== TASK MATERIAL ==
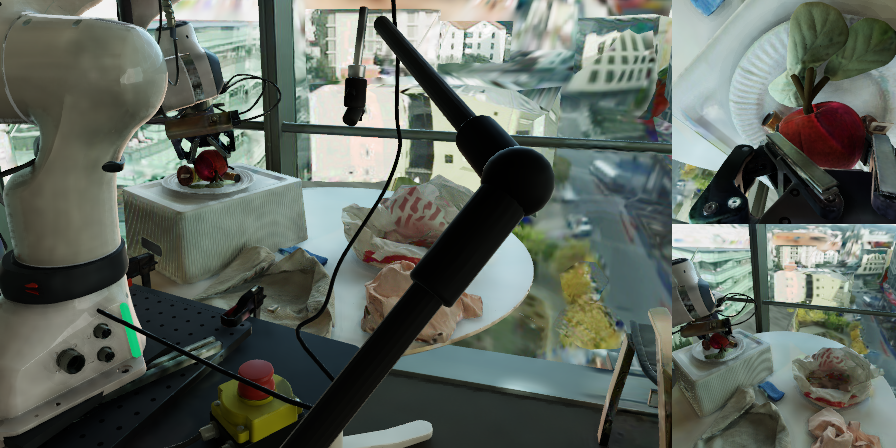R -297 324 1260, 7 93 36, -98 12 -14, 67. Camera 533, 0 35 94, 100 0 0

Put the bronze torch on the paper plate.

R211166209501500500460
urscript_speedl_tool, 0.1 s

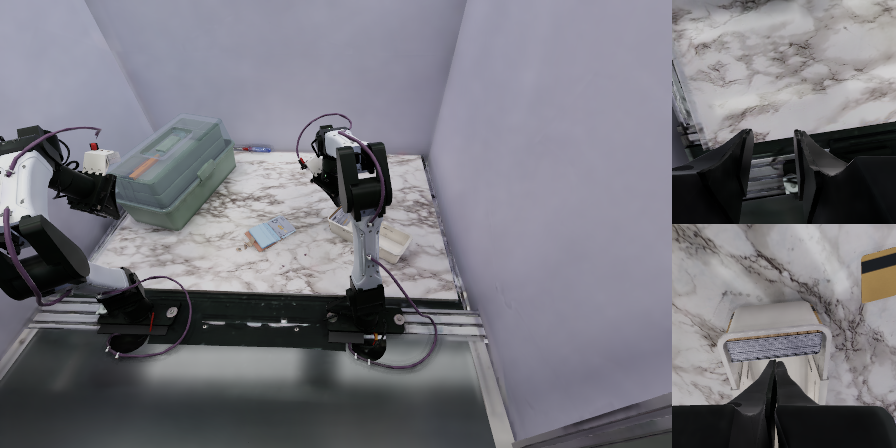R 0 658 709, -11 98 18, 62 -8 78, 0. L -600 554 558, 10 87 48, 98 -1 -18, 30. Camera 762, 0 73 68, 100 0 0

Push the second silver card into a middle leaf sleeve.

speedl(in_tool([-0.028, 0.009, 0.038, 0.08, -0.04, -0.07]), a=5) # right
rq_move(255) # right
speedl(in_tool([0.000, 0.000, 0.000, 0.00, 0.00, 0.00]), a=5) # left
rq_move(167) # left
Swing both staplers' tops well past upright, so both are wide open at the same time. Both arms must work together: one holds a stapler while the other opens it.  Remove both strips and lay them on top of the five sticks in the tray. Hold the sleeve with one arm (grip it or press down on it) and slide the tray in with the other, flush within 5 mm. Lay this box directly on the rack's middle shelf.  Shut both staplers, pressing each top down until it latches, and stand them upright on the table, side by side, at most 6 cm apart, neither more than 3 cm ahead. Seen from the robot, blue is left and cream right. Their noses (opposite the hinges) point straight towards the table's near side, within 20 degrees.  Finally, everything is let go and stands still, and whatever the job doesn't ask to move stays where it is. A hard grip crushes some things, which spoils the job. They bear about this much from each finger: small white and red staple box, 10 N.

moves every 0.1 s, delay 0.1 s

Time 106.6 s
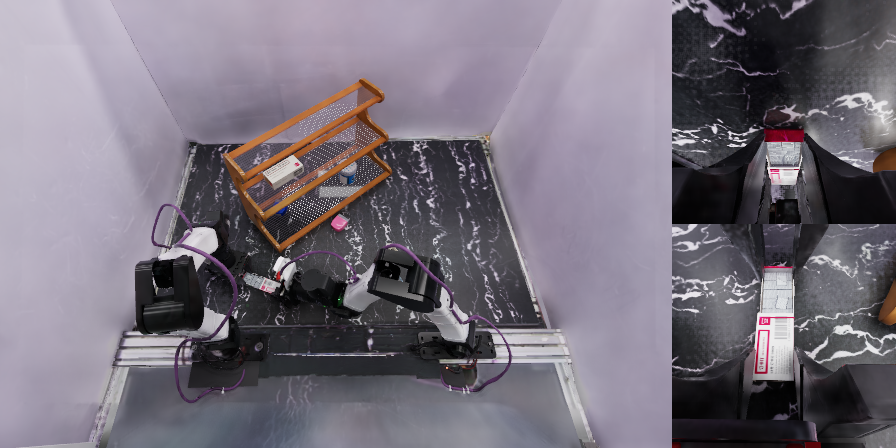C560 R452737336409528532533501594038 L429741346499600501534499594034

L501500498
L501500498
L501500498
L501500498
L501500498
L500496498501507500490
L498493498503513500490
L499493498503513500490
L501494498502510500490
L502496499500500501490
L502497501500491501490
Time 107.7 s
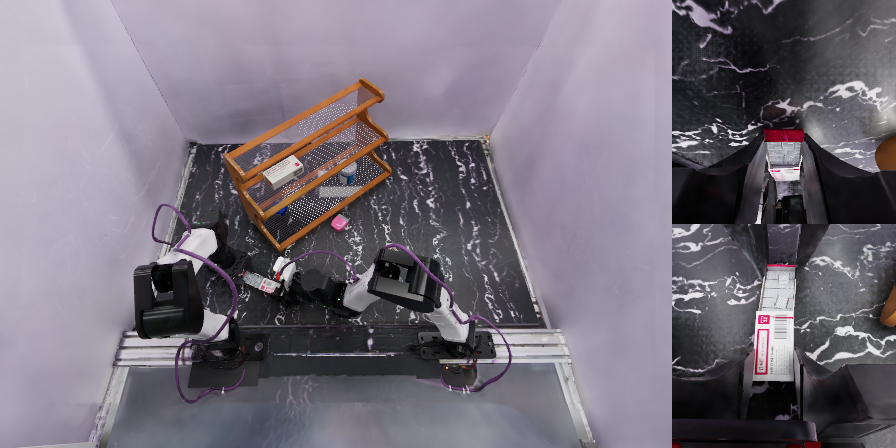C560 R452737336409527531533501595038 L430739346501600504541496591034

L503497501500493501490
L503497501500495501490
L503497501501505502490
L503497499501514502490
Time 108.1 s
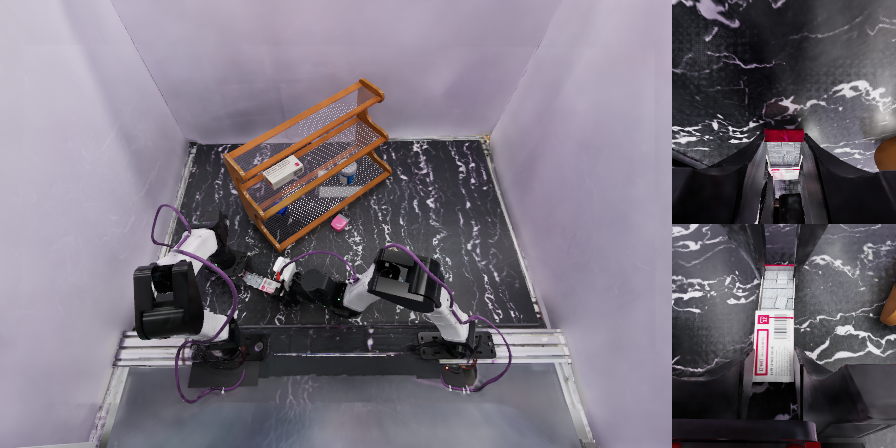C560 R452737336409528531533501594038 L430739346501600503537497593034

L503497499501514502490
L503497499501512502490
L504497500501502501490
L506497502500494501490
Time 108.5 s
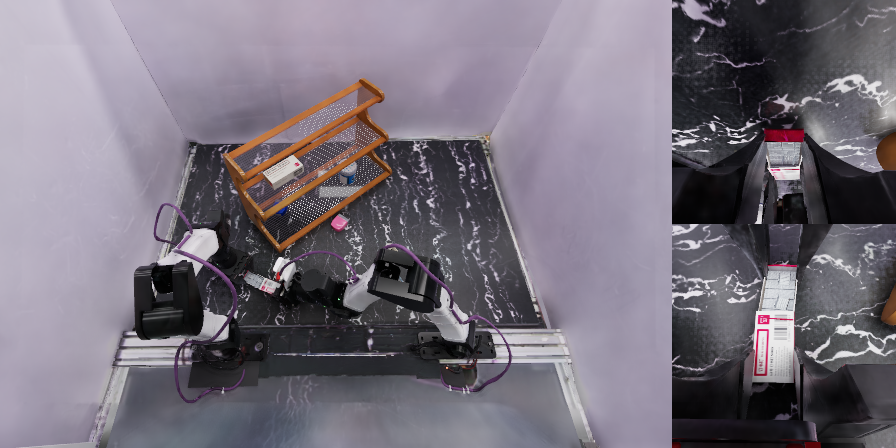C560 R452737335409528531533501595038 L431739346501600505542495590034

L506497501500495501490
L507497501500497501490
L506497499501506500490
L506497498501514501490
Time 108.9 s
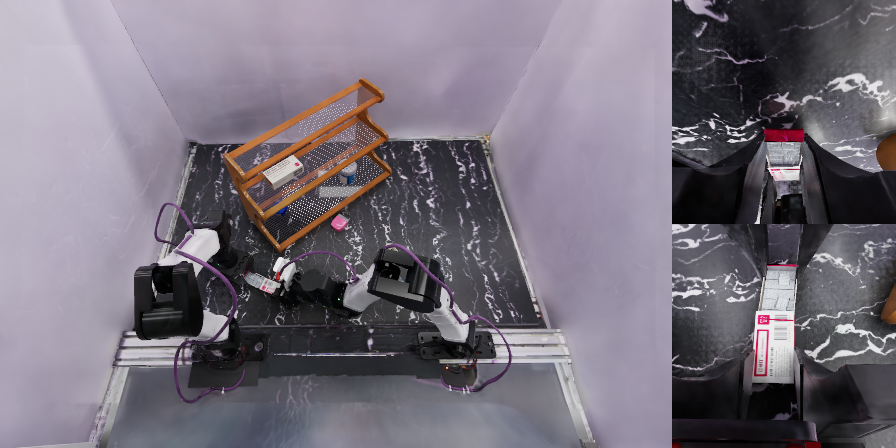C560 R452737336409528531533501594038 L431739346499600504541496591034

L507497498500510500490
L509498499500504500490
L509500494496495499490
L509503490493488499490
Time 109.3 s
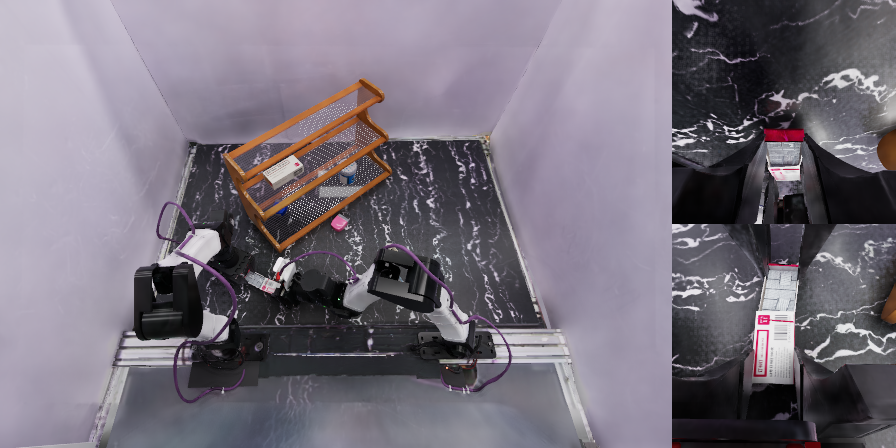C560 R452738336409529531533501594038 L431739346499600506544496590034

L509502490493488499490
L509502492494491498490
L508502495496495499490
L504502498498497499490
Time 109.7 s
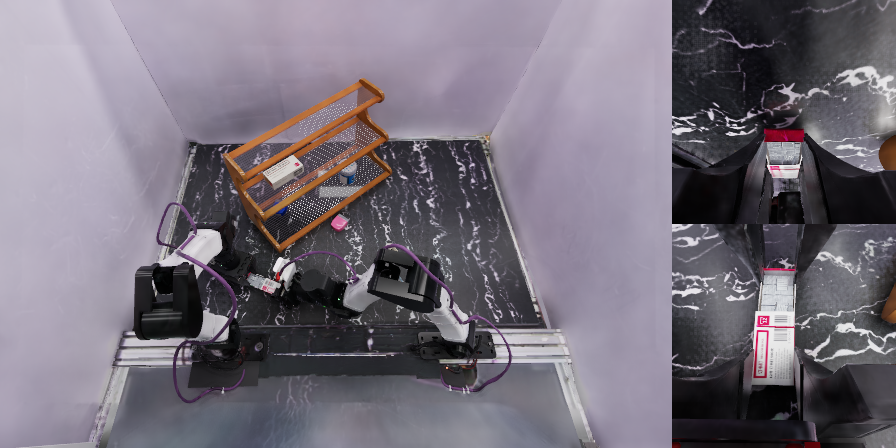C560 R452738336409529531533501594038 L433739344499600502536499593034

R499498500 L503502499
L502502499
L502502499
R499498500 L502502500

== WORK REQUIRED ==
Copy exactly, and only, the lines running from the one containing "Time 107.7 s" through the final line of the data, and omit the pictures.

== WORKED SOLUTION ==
Time 107.7 s
C560 R452737336409527531533501595038 L430739346501600504541496591034

L503497501500493501490
L503497501500495501490
L503497501501505502490
L503497499501514502490
Time 108.1 s
C560 R452737336409528531533501594038 L430739346501600503537497593034

L503497499501514502490
L503497499501512502490
L504497500501502501490
L506497502500494501490
Time 108.5 s
C560 R452737335409528531533501595038 L431739346501600505542495590034

L506497501500495501490
L507497501500497501490
L506497499501506500490
L506497498501514501490
Time 108.9 s
C560 R452737336409528531533501594038 L431739346499600504541496591034

L507497498500510500490
L509498499500504500490
L509500494496495499490
L509503490493488499490
Time 109.3 s
C560 R452738336409529531533501594038 L431739346499600506544496590034

L509502490493488499490
L509502492494491498490
L508502495496495499490
L504502498498497499490
Time 109.7 s
C560 R452738336409529531533501594038 L433739344499600502536499593034

R499498500 L503502499
L502502499
L502502499
R499498500 L502502500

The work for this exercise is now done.